Par exemple, à l’avenir, des programmes de surveillance pourraient être mis en place pour surveiller les eaux usées afin d’identifier les microbes pathogènes (appelés agents pathogènes) présents dans la population. Le séquençage permettra aux chercheurs d’identifier de nouveaux agents pathogènes, permettant de commencer tôt à comprendre et à suivre la prochaine épidémie avant qu’elle ne devienne incontrôlable.
Le séquençage du génome a également un rôle à jouer dans l’avenir des soins de santé et de la médecine. Il a le potentiel de diagnostiquer des maladies génétiques rares, d’informer la médecine personnalisée et de surveiller la menace toujours croissante de la résistance aux médicaments.
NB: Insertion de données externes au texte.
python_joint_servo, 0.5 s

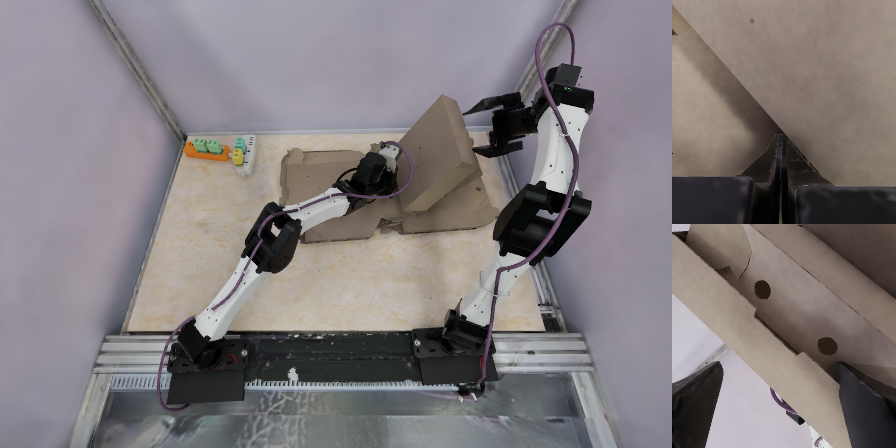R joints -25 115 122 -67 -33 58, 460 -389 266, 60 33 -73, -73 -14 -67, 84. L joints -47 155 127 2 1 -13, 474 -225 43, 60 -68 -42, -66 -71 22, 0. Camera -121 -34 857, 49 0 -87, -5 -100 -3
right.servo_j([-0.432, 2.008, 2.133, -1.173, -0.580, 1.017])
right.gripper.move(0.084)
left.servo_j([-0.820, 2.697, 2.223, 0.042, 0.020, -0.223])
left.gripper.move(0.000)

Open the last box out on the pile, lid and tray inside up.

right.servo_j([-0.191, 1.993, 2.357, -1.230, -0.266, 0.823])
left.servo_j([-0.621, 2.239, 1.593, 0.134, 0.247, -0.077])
Il y a cinq à dix ans, les scientifiques commençaient tout juste à tester la technologie de séquençage sur des épidémies virales plus petites. Les effets des deux dernières années ont entraîné une augmentation considérable de l’utilisation du séquençage pour suivre la propagation de la maladie. Cela a été rendu possible par la technologie, les compétences et l’infrastructure qui se sont développées au fil du temps.
COVID-19 a causé des dommages incalculables dans le monde entier et affecté la vie de millions de personnes, et nous n’avons pas encore vu son plein impact. Mais les progrès récents – en particulier dans le domaine du séquençage – ont sans aucun doute amélioré la situation au-delà de ce que nous serions autrement.